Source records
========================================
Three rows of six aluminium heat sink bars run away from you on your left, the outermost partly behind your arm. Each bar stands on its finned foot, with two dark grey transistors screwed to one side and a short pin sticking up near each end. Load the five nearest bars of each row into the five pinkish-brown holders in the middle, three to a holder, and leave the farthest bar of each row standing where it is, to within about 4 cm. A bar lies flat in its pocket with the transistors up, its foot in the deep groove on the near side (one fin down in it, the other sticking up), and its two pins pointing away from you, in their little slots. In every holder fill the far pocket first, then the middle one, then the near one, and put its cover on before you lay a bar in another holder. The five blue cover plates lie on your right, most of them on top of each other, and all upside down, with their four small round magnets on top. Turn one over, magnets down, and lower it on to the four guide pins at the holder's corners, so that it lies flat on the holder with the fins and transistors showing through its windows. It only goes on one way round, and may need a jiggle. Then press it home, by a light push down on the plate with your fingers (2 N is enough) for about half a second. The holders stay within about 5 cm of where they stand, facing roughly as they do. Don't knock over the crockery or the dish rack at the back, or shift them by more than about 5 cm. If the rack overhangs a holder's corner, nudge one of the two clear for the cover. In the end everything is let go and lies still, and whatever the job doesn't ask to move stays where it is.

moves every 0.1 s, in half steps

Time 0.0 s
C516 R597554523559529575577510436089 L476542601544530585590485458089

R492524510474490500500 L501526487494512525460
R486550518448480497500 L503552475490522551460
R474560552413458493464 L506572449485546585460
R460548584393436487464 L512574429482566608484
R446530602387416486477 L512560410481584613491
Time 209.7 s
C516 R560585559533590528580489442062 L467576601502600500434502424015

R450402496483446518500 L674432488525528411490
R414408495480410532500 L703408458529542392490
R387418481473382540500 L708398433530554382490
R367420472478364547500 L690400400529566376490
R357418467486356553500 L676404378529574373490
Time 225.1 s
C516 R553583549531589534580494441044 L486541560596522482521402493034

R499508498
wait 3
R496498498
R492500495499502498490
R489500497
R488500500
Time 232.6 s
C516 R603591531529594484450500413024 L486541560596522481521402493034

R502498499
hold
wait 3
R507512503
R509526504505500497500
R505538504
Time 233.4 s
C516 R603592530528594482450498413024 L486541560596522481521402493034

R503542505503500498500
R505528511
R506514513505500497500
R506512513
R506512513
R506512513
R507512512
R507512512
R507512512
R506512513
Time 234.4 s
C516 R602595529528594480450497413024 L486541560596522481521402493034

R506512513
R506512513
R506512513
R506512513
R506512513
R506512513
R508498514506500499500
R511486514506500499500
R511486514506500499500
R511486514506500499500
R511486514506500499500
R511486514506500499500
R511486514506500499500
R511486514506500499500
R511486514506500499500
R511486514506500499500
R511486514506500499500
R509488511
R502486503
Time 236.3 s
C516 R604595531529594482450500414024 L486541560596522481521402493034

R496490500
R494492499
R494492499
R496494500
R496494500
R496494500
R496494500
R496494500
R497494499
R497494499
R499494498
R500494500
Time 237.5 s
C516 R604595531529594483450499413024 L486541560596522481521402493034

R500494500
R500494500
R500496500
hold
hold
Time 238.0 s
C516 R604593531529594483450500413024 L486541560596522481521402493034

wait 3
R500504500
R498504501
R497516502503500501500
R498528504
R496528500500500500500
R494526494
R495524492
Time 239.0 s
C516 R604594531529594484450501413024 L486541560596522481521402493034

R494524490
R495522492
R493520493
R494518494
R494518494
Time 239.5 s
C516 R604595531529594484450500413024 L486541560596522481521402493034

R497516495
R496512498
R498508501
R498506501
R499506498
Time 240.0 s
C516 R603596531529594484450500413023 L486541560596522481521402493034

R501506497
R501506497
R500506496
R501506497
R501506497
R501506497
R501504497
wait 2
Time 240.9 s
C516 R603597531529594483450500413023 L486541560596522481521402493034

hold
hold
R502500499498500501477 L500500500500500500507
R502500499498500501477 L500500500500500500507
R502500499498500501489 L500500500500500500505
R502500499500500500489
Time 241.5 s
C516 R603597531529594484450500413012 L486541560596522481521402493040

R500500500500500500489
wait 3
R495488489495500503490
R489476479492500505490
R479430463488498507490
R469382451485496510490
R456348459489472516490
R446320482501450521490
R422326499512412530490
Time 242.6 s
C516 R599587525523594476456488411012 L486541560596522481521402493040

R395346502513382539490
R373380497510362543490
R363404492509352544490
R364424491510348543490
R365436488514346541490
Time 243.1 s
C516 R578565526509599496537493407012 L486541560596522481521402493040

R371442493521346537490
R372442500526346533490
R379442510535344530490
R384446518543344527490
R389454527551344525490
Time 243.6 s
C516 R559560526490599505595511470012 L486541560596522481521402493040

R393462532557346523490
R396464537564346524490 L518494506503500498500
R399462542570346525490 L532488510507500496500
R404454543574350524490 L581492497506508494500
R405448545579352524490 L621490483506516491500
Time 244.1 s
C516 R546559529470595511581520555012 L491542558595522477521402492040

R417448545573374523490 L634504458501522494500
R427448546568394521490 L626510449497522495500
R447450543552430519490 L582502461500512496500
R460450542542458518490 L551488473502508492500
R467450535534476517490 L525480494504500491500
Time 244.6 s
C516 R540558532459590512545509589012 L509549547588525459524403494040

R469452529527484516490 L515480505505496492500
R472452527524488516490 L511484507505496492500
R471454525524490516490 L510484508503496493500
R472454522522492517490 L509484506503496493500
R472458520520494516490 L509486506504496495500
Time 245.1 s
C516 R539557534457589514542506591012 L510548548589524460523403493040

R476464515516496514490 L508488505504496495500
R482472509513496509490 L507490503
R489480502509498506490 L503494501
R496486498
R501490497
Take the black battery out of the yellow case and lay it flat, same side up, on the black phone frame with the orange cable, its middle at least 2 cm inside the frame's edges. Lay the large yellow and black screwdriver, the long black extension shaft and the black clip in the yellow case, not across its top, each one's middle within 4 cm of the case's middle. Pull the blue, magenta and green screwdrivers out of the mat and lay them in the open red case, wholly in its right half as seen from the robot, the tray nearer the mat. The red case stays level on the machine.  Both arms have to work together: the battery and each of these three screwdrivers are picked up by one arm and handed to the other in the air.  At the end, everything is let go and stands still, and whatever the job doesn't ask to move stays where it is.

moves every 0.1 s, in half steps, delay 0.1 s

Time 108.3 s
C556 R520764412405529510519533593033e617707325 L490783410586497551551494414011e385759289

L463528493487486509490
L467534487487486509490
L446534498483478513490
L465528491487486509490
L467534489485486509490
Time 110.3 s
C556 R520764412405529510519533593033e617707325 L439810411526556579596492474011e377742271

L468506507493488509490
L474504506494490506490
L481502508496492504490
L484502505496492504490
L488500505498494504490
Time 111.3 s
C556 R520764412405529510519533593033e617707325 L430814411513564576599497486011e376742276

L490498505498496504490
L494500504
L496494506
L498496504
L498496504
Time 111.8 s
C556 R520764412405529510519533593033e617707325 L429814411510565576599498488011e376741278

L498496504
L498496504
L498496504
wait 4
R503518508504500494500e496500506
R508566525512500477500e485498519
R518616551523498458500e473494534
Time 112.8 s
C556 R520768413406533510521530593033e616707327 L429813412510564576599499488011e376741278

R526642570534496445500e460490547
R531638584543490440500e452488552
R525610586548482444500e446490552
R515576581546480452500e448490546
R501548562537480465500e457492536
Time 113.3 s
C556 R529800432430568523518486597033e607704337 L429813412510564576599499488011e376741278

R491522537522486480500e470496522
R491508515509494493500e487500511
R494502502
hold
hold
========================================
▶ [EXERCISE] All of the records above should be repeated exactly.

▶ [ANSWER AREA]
Three rows of six aluminium heat sink bars run away from you on your left, the outermost partly behind your arm. Each bar stands on its finned foot, with two dark grey transistors screwed to one side and a short pin sticking up near each end. Load the five nearest bars of each row into the five pinkish-brown holders in the middle, three to a holder, and leave the farthest bar of each row standing where it is, to within about 4 cm. A bar lies flat in its pocket with the transistors up, its foot in the deep groove on the near side (one fin down in it, the other sticking up), and its two pins pointing away from you, in their little slots. In every holder fill the far pocket first, then the middle one, then the near one, and put its cover on before you lay a bar in another holder. The five blue cover plates lie on your right, most of them on top of each other, and all upside down, with their four small round magnets on top. Turn one over, magnets down, and lower it on to the four guide pins at the holder's corners, so that it lies flat on the holder with the fins and transistors showing through its windows. It only goes on one way round, and may need a jiggle. Then press it home, by a light push down on the plate with your fingers (2 N is enough) for about half a second. The holders stay within about 5 cm of where they stand, facing roughly as they do. Don't knock over the crockery or the dish rack at the back, or shift them by more than about 5 cm. If the rack overhangs a holder's corner, nudge one of the two clear for the cover. In the end everything is let go and lies still, and whatever the job doesn't ask to move stays where it is.

moves every 0.1 s, in half steps

Time 0.0 s
C516 R597554523559529575577510436089 L476542601544530585590485458089

R492524510474490500500 L501526487494512525460
R486550518448480497500 L503552475490522551460
R474560552413458493464 L506572449485546585460
R460548584393436487464 L512574429482566608484
R446530602387416486477 L512560410481584613491
Time 209.7 s
C516 R560585559533590528580489442062 L467576601502600500434502424015

R450402496483446518500 L674432488525528411490
R414408495480410532500 L703408458529542392490
R387418481473382540500 L708398433530554382490
R367420472478364547500 L690400400529566376490
R357418467486356553500 L676404378529574373490
Time 225.1 s
C516 R553583549531589534580494441044 L486541560596522482521402493034

R499508498
wait 3
R496498498
R492500495499502498490
R489500497
R488500500
Time 232.6 s
C516 R603591531529594484450500413024 L486541560596522481521402493034

R502498499
hold
wait 3
R507512503
R509526504505500497500
R505538504
Time 233.4 s
C516 R603592530528594482450498413024 L486541560596522481521402493034

R503542505503500498500
R505528511
R506514513505500497500
R506512513
R506512513
R506512513
R507512512
R507512512
R507512512
R506512513
Time 234.4 s
C516 R602595529528594480450497413024 L486541560596522481521402493034

R506512513
R506512513
R506512513
R506512513
R506512513
R506512513
R508498514506500499500
R511486514506500499500
R511486514506500499500
R511486514506500499500
R511486514506500499500
R511486514506500499500
R511486514506500499500
R511486514506500499500
R511486514506500499500
R511486514506500499500
R511486514506500499500
R509488511
R502486503
Time 236.3 s
C516 R604595531529594482450500414024 L486541560596522481521402493034

R496490500
R494492499
R494492499
R496494500
R496494500
R496494500
R496494500
R496494500
R497494499
R497494499
R499494498
R500494500
Time 237.5 s
C516 R604595531529594483450499413024 L486541560596522481521402493034

R500494500
R500494500
R500496500
hold
hold
Time 238.0 s
C516 R604593531529594483450500413024 L486541560596522481521402493034

wait 3
R500504500
R498504501
R497516502503500501500
R498528504
R496528500500500500500
R494526494
R495524492
Time 239.0 s
C516 R604594531529594484450501413024 L486541560596522481521402493034

R494524490
R495522492
R493520493
R494518494
R494518494
Time 239.5 s
C516 R604595531529594484450500413024 L486541560596522481521402493034

R497516495
R496512498
R498508501
R498506501
R499506498
Time 240.0 s
C516 R603596531529594484450500413023 L486541560596522481521402493034

R501506497
R501506497
R500506496
R501506497
R501506497
R501506497
R501504497
wait 2
Time 240.9 s
C516 R603597531529594483450500413023 L486541560596522481521402493034

hold
hold
R502500499498500501477 L500500500500500500507
R502500499498500501477 L500500500500500500507
R502500499498500501489 L500500500500500500505
R502500499500500500489
Time 241.5 s
C516 R603597531529594484450500413012 L486541560596522481521402493040

R500500500500500500489
wait 3
R495488489495500503490
R489476479492500505490
R479430463488498507490
R469382451485496510490
R456348459489472516490
R446320482501450521490
R422326499512412530490
Time 242.6 s
C516 R599587525523594476456488411012 L486541560596522481521402493040

R395346502513382539490
R373380497510362543490
R363404492509352544490
R364424491510348543490
R365436488514346541490
Time 243.1 s
C516 R578565526509599496537493407012 L486541560596522481521402493040

R371442493521346537490
R372442500526346533490
R379442510535344530490
R384446518543344527490
R389454527551344525490
Time 243.6 s
C516 R559560526490599505595511470012 L486541560596522481521402493040

R393462532557346523490
R396464537564346524490 L518494506503500498500
R399462542570346525490 L532488510507500496500
R404454543574350524490 L581492497506508494500
R405448545579352524490 L621490483506516491500
Time 244.1 s
C516 R546559529470595511581520555012 L491542558595522477521402492040

R417448545573374523490 L634504458501522494500
R427448546568394521490 L626510449497522495500
R447450543552430519490 L582502461500512496500
R460450542542458518490 L551488473502508492500
R467450535534476517490 L525480494504500491500
Time 244.6 s
C516 R540558532459590512545509589012 L509549547588525459524403494040

R469452529527484516490 L515480505505496492500
R472452527524488516490 L511484507505496492500
R471454525524490516490 L510484508503496493500
R472454522522492517490 L509484506503496493500
R472458520520494516490 L509486506504496495500
Time 245.1 s
C516 R539557534457589514542506591012 L510548548589524460523403493040

R476464515516496514490 L508488505504496495500
R482472509513496509490 L507490503
R489480502509498506490 L503494501
R496486498
R501490497
Take the black battery out of the yellow case and lay it flat, same side up, on the black phone frame with the orange cable, its middle at least 2 cm inside the frame's edges. Lay the large yellow and black screwdriver, the long black extension shaft and the black clip in the yellow case, not across its top, each one's middle within 4 cm of the case's middle. Pull the blue, magenta and green screwdrivers out of the mat and lay them in the open red case, wholly in its right half as seen from the robot, the tray nearer the mat. The red case stays level on the machine.  Both arms have to work together: the battery and each of these three screwdrivers are picked up by one arm and handed to the other in the air.  At the end, everything is let go and stands still, and whatever the job doesn't ask to move stays where it is.

moves every 0.1 s, in half steps, delay 0.1 s

Time 108.3 s
C556 R520764412405529510519533593033e617707325 L490783410586497551551494414011e385759289

L463528493487486509490
L467534487487486509490
L446534498483478513490
L465528491487486509490
L467534489485486509490
Time 110.3 s
C556 R520764412405529510519533593033e617707325 L439810411526556579596492474011e377742271

L468506507493488509490
L474504506494490506490
L481502508496492504490
L484502505496492504490
L488500505498494504490
Time 111.3 s
C556 R520764412405529510519533593033e617707325 L430814411513564576599497486011e376742276

L490498505498496504490
L494500504
L496494506
L498496504
L498496504
Time 111.8 s
C556 R520764412405529510519533593033e617707325 L429814411510565576599498488011e376741278

L498496504
L498496504
L498496504
wait 4
R503518508504500494500e496500506
R508566525512500477500e485498519
R518616551523498458500e473494534
Time 112.8 s
C556 R520768413406533510521530593033e616707327 L429813412510564576599499488011e376741278

R526642570534496445500e460490547
R531638584543490440500e452488552
R525610586548482444500e446490552
R515576581546480452500e448490546
R501548562537480465500e457492536
Time 113.3 s
C556 R529800432430568523518486597033e607704337 L429813412510564576599499488011e376741278

R491522537522486480500e470496522
R491508515509494493500e487500511
R494502502
hold
hold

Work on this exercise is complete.